Integration and Segregation of Activity in Neocortex-Hippocampus by Slow Oscillations
Center for Molecular and Behavioral Neuroscience
Brain systems communicate by means of neuronal oscillations at multiple temporal and spatial scales. Slow oscillations involve large neocortical areas, alternating between activity (UP) and silence (DOWN) states (Steriade et al, 1993). During slow wave sleep DOWN states in neocortex are associated with decrease of CA1 unit activity and probability of ripples (Sirota et al, 2003; Battaglia et al, 2004). To explore this phenomenon and its mechanism we recorded intracellular membrane potential in anesthetized rats from neurons in the neocortex, entorhinal cortex (EC), subiculum and hippocampus with simultaneous recordings of the local field potential and units from hippocampal subfields. We find that slow oscillation and associated DOWN-UP states are synchronous between the neocortex, entorhinal and subicular cortices. In contrast, fluctuations of the membrane potential of hippocampal cells showed a unimodal distribution, but were coherent to the neocortical slow oscillation. Analysis of the preferred phases of depolarization, unit firing and local gamma and sharpwaves revealed differential recruitment of hippocampal network by the slow oscillation.
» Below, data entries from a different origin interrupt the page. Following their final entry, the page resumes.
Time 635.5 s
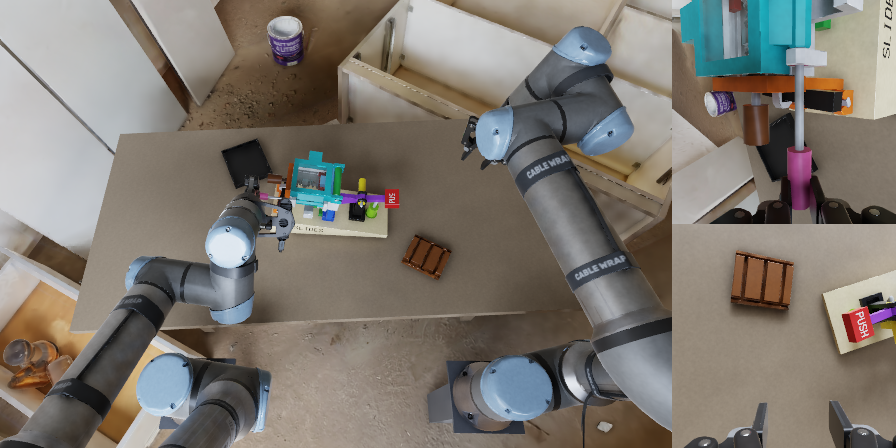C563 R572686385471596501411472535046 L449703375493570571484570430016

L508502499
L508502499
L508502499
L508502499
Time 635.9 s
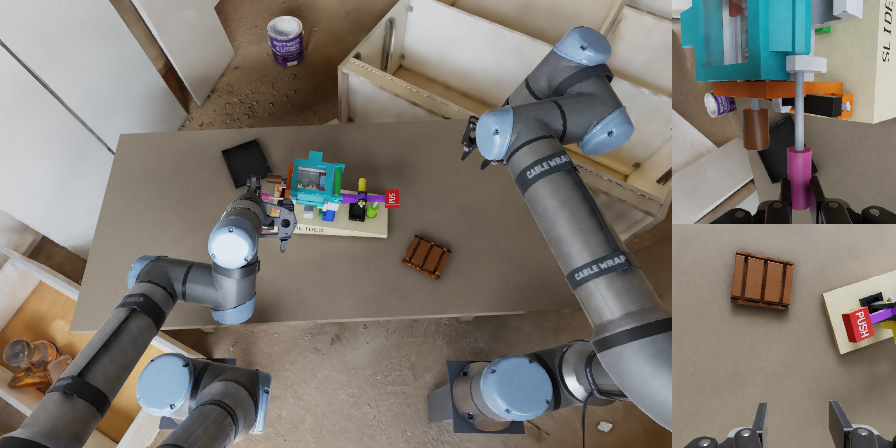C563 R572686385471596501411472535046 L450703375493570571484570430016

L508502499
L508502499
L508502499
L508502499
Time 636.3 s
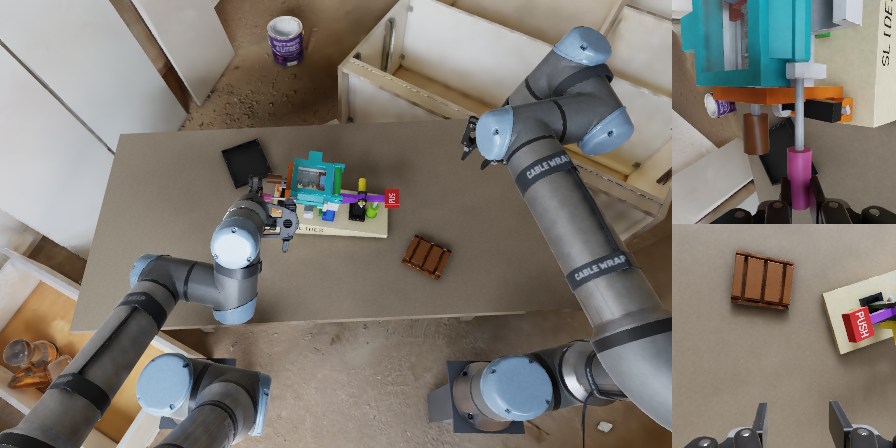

Dentate gyrus network was directly driven by the EC during UP state, intrinsic activity in the CA3 network self-organized during the DOWN state, and activity in CA1 was affected by both EC in the UP state and CA3 activity in the DOWN state. Analysis of simultaneous recordings in hippocampus and neocortex and entorhinal cortex in non-anesthetized rats during SWS confirms these findings. Thus, neo/paleocortical and hippocampal networks periodically reset, self-organize and temporally coordinate their local activity within the slow oscillation.